AI agents require access to myriad data sources to operate effectively. This raises concerns about the collection, storage, access and usage of sensitive data. Consider the following:

• What type of data will the agent actually or potentially need? Is sensitive data adequately protected by confining the agent activity within secure perimeters to prevent data exfiltration?
• Are mechanisms in place to identify and preclude the AI agent from repurposing data without explicit authorization, such that for instance, when a user provides information for a particular purpose, it’s not then used for another purpose?
• What controls are in place to prevent data leakage? How can privacy enhancing technologies be leveraged here as a mitigant?
• Did the user / customer receive adequate notice and disclosure regarding how their data may be accessed and used by the AI agent, in line with applicable laws and regulations?
• Which preventative and detection controls may need to be implemented to verify whether AI agents are complying with relevant data protection laws and regulations, including those pertaining to digital sovereignty, where applicable?

Next steps

As AI agent use case development and implementation is still in nascent stages, it’s important to start thinking through how these considerations can be addressed, so that organizations can harness the transformative potential of AI agents while mitigating potential risks and building trust with users and stakeholders. Importantly, consider the security measures that apply to the AI infrastructure overall, as well as to each of the applications and data sources the AI agent would need to access. 

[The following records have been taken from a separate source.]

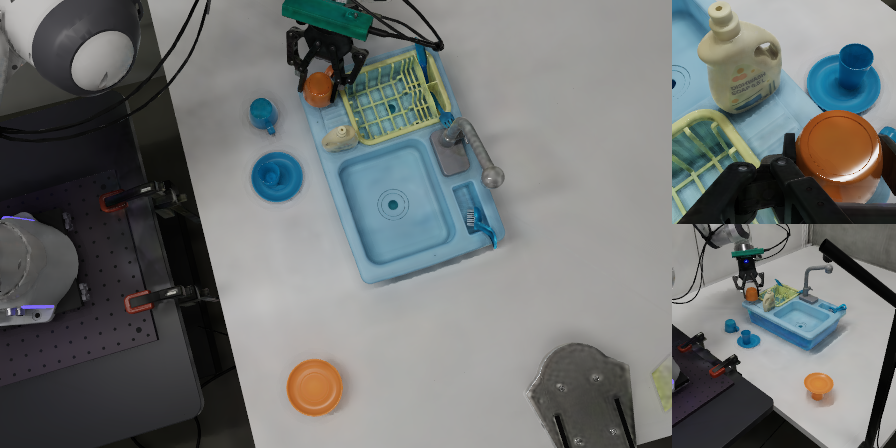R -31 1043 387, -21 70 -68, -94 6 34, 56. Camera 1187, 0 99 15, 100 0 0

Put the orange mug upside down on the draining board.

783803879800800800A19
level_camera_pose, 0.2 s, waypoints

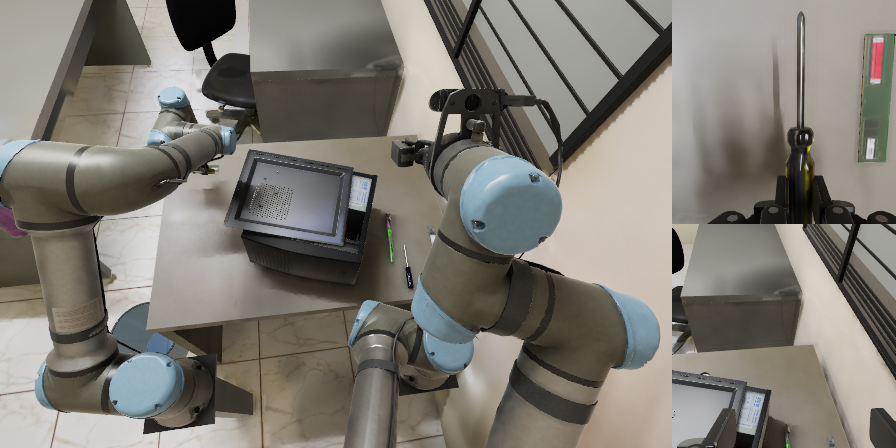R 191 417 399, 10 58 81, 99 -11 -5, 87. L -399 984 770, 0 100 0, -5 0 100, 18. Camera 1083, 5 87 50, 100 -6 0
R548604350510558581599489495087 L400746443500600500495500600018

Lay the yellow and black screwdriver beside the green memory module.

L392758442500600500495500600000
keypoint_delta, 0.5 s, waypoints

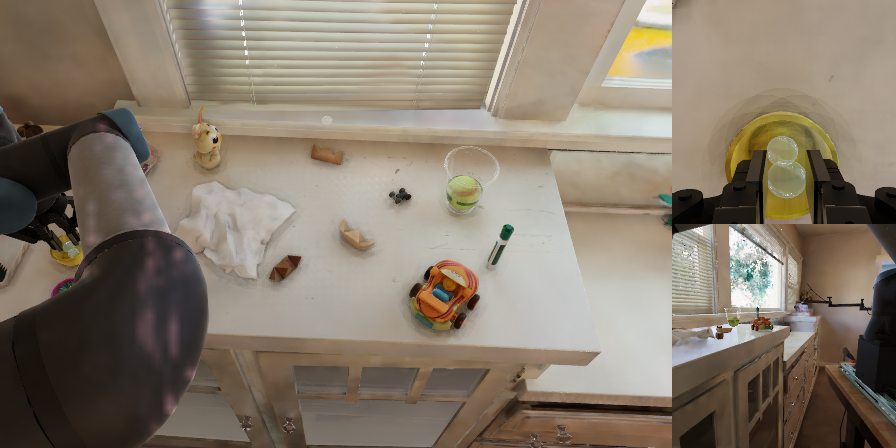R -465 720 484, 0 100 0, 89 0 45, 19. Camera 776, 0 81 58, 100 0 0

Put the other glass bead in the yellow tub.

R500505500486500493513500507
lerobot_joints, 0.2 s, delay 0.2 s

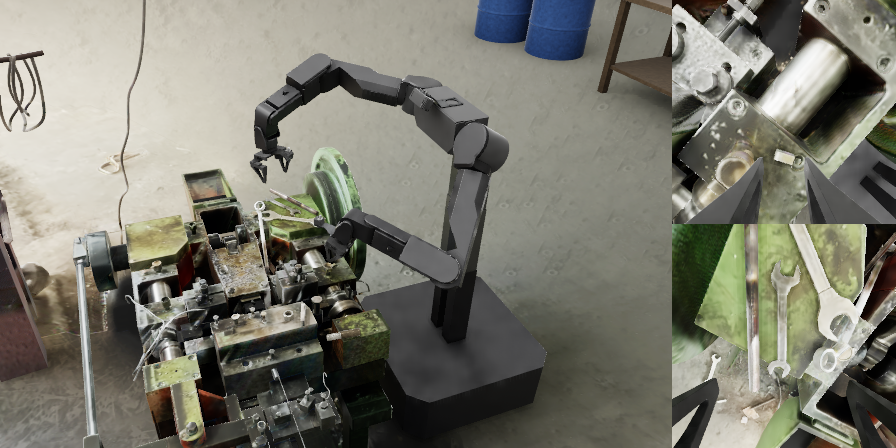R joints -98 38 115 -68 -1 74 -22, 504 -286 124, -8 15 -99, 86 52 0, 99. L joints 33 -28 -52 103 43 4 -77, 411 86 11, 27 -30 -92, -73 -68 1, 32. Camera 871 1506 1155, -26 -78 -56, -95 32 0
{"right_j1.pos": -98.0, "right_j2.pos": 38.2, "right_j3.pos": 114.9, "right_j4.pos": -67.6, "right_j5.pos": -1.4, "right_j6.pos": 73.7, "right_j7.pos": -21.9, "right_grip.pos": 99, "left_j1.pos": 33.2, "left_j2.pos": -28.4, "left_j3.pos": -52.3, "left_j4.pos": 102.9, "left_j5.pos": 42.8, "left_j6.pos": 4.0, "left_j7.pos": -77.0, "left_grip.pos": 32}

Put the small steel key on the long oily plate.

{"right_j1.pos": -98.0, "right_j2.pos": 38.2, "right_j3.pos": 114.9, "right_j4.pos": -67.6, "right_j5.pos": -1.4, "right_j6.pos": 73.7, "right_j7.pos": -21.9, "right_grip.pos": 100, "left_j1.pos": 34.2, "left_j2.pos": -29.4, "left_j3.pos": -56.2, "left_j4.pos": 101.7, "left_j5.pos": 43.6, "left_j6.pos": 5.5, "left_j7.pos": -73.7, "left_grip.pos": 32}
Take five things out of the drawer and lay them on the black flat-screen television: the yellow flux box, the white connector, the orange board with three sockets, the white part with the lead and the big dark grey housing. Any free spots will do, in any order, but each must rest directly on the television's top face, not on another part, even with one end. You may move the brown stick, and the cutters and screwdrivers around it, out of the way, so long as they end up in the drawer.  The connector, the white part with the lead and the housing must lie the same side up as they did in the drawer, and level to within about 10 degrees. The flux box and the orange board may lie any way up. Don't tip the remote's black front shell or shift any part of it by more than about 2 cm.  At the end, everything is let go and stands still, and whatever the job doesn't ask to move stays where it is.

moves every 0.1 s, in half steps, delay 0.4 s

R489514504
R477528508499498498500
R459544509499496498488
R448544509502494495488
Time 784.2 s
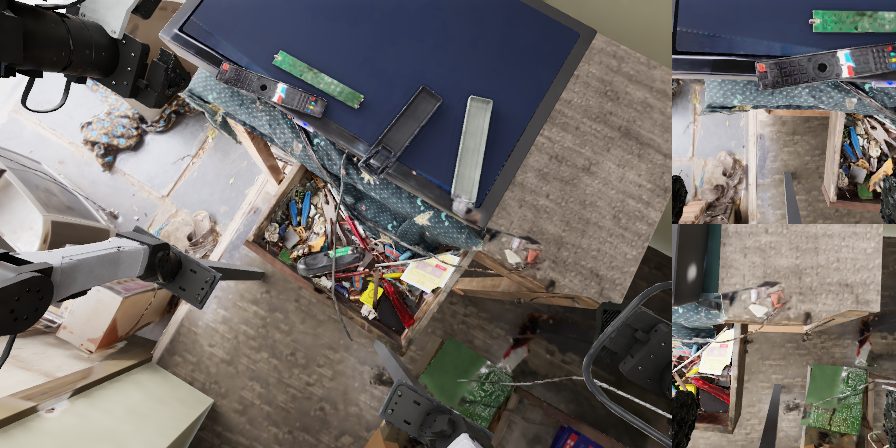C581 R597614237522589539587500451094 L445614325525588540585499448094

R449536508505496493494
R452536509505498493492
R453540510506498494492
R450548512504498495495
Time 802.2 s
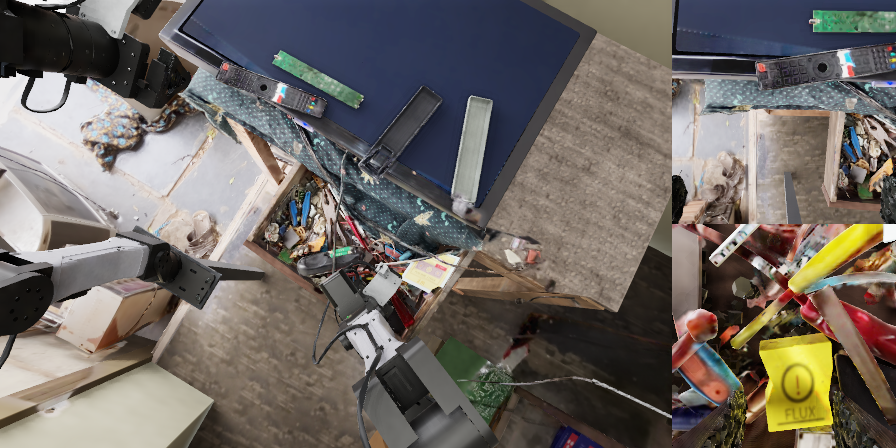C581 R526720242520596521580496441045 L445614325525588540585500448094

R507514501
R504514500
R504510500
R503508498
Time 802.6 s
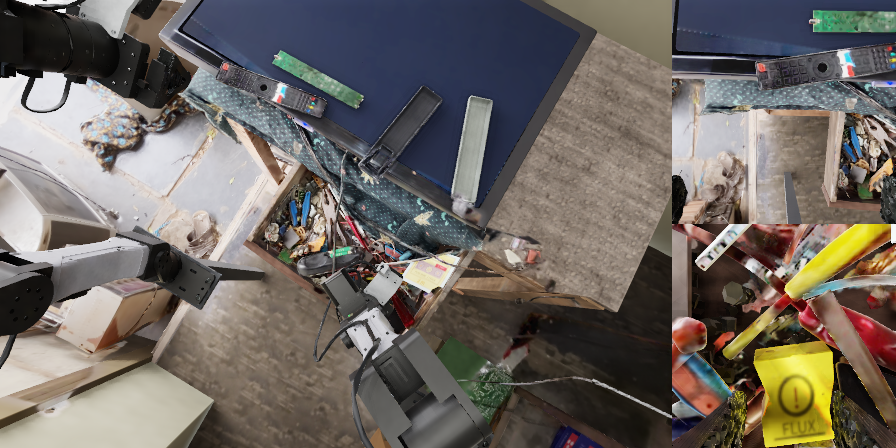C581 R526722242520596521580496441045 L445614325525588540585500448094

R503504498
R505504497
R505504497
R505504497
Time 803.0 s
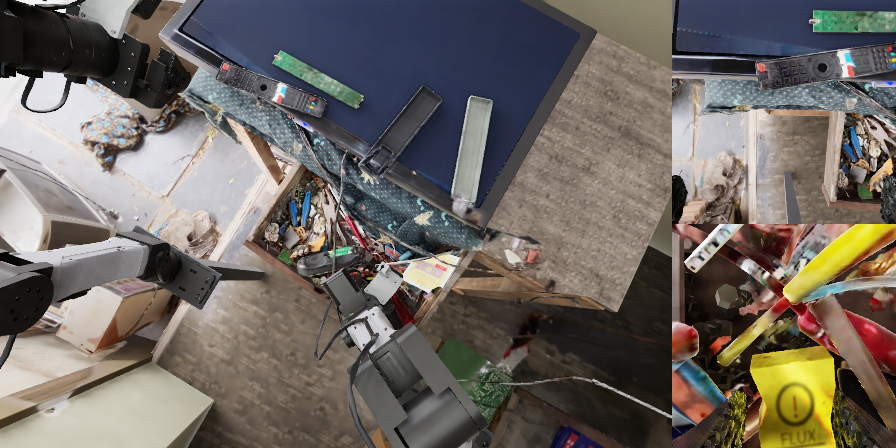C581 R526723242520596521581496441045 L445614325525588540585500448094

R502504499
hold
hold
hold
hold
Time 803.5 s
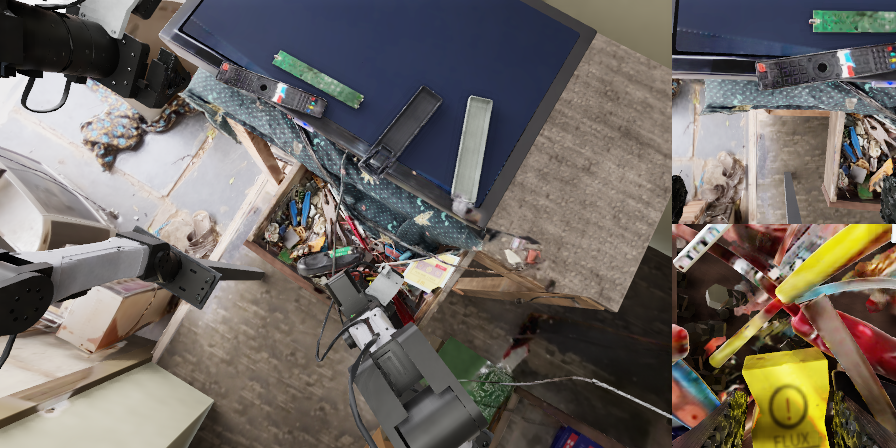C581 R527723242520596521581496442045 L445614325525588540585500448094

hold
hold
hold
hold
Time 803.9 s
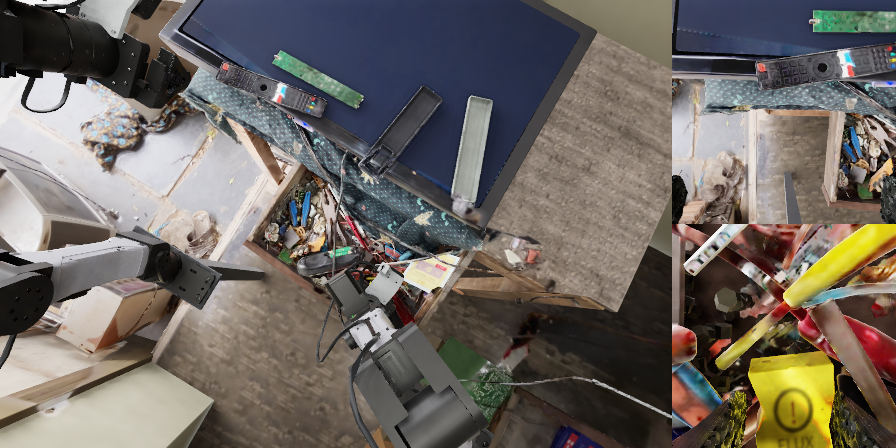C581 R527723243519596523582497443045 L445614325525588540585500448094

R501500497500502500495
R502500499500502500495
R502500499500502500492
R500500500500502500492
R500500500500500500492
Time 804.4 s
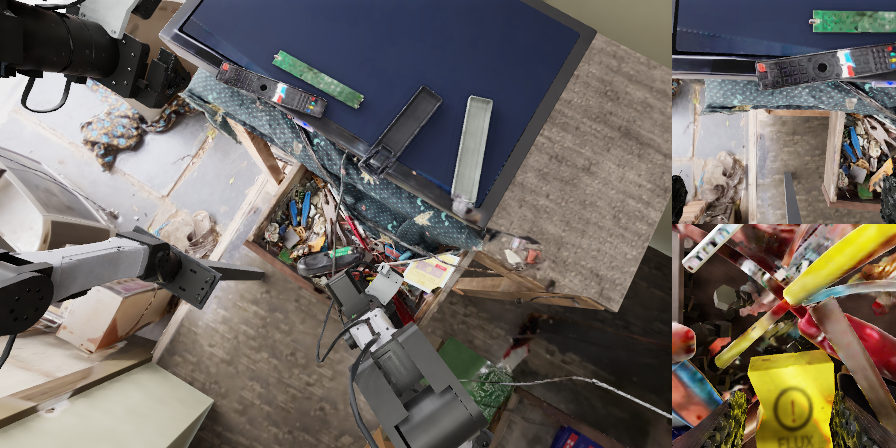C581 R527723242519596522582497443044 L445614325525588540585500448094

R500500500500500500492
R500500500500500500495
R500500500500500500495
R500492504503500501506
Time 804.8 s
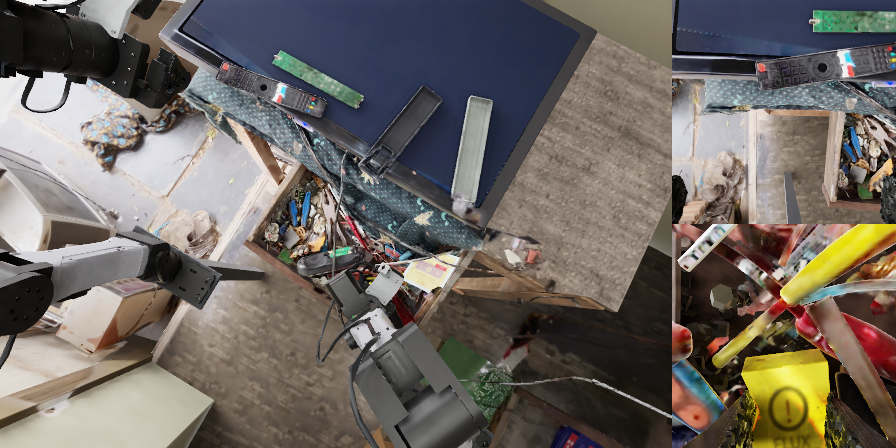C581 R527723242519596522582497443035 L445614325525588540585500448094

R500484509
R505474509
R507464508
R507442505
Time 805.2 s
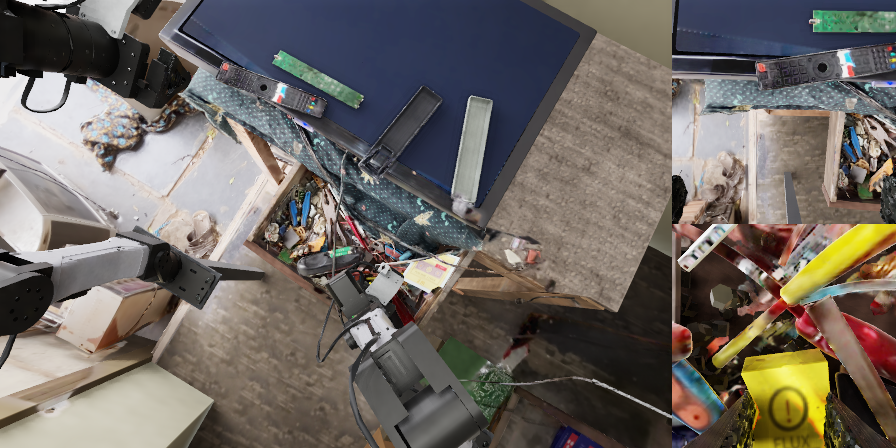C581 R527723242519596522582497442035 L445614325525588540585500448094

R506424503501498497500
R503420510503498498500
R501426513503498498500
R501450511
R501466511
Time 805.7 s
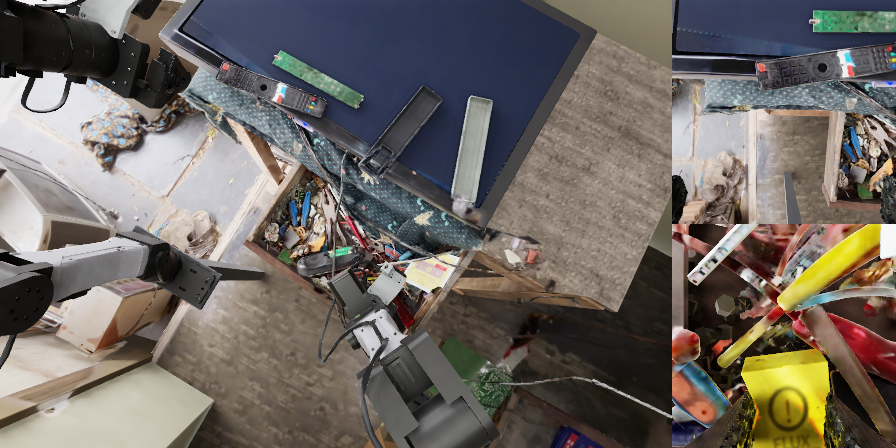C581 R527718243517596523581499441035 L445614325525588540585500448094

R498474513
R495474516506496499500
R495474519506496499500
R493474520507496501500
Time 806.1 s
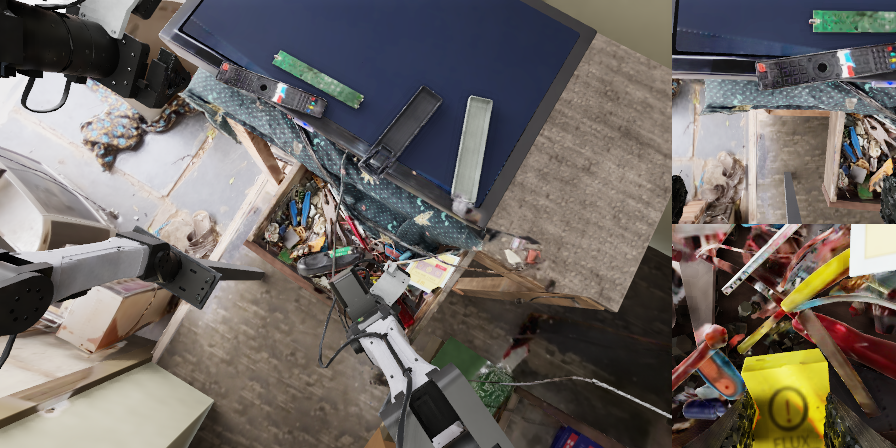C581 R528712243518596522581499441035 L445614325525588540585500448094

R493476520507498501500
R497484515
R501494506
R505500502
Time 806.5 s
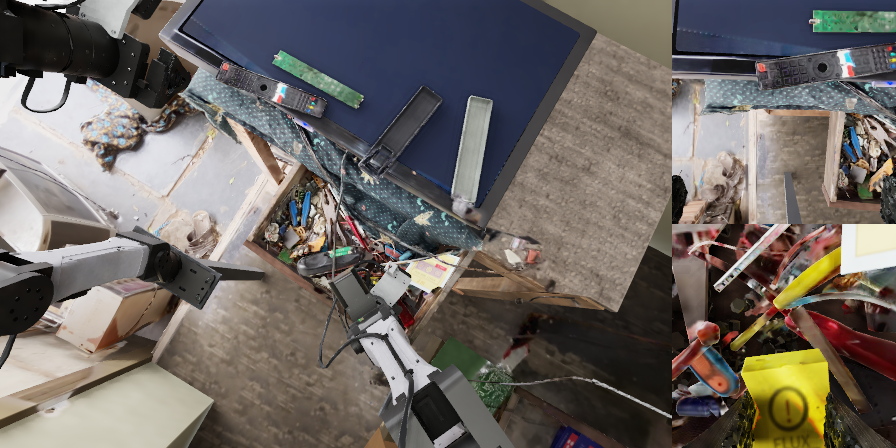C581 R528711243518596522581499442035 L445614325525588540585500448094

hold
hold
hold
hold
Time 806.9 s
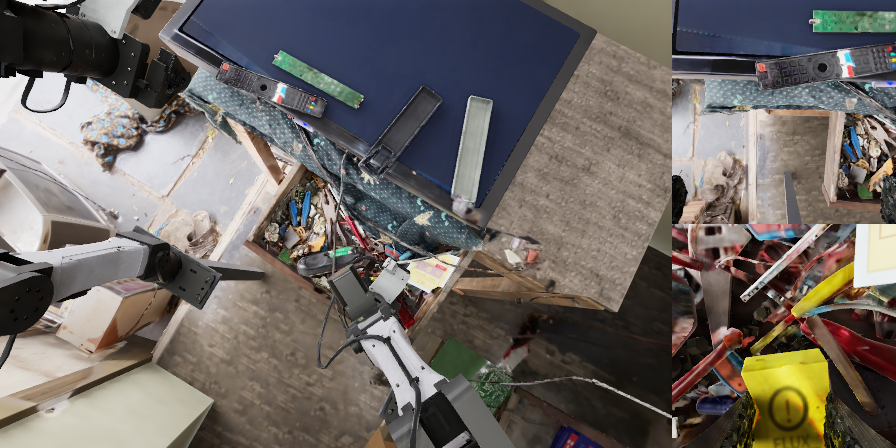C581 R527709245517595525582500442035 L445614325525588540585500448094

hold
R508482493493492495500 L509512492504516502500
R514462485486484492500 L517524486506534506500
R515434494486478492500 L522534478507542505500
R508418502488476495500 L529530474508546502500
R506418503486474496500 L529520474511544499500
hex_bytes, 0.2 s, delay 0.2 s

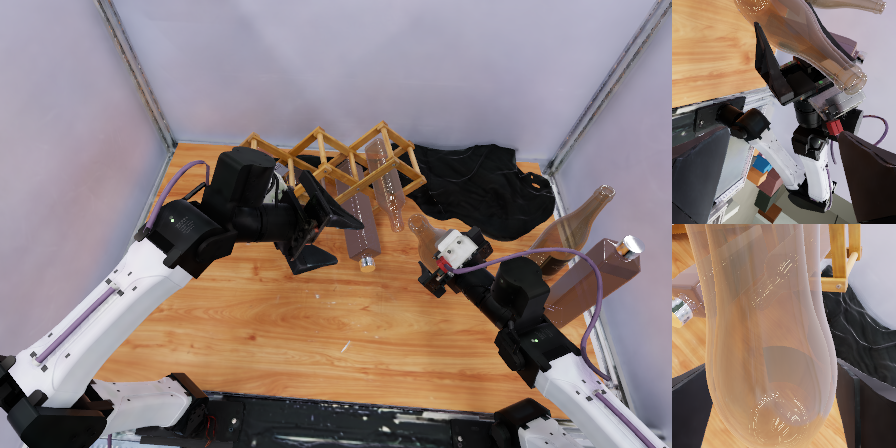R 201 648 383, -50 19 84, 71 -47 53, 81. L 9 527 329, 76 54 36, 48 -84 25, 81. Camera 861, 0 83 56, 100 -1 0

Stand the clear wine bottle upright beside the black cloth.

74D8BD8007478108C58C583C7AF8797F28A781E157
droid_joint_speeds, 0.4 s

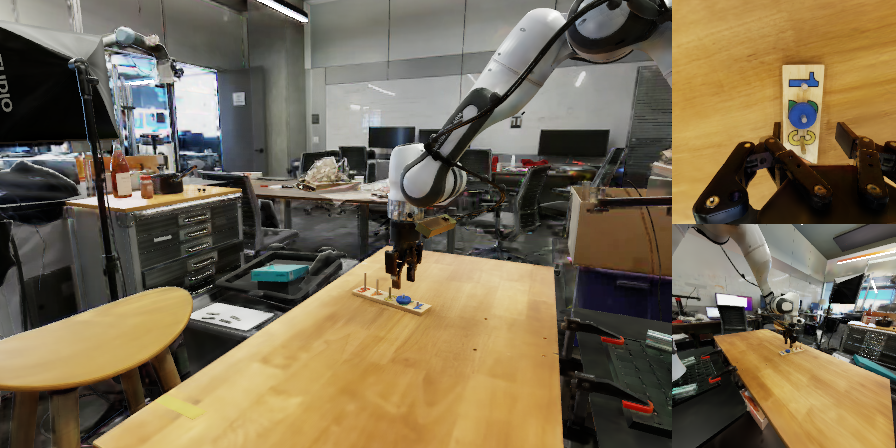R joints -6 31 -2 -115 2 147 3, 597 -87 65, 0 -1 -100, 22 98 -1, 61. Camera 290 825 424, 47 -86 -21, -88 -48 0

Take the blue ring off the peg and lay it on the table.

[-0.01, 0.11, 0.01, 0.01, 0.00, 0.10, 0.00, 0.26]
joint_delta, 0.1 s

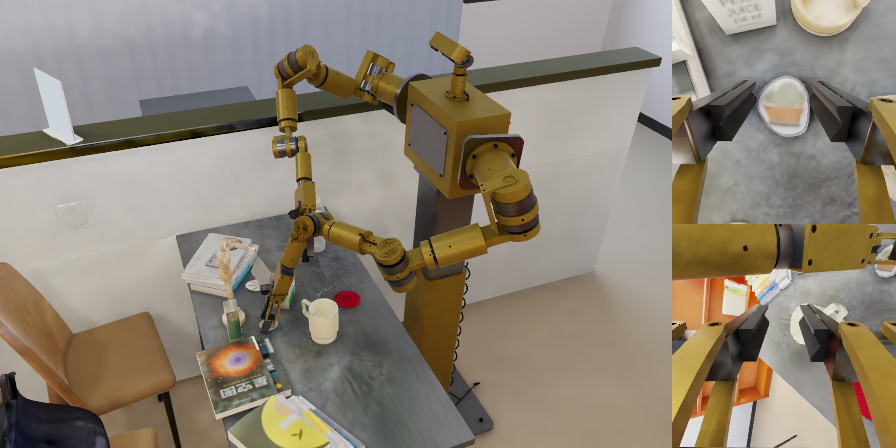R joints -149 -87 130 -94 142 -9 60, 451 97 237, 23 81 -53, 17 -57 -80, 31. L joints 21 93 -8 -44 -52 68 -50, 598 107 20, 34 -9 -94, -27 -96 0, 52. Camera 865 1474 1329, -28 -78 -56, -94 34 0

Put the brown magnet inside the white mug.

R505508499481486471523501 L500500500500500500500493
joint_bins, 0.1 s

As a conceptual starting point, irrespective of what form of AI is being implemented, good security hygiene is paramount. Take a look at Google’s Secure AI Framework and best practices for securing the data, model, application and infrastructure. 

Further, as you build and manage AI agentic systems, the interconnectivity amongst AI agents necessitates a standardized communication mechanism to enable interoperability. Google was proud to announce the Agent2Agent Protocol, noting “this first-of-its-kind open standard enables AI agents built by different vendors or on different frameworks to securely communicate, exchange information and coordinate actions across various enterprise platforms.”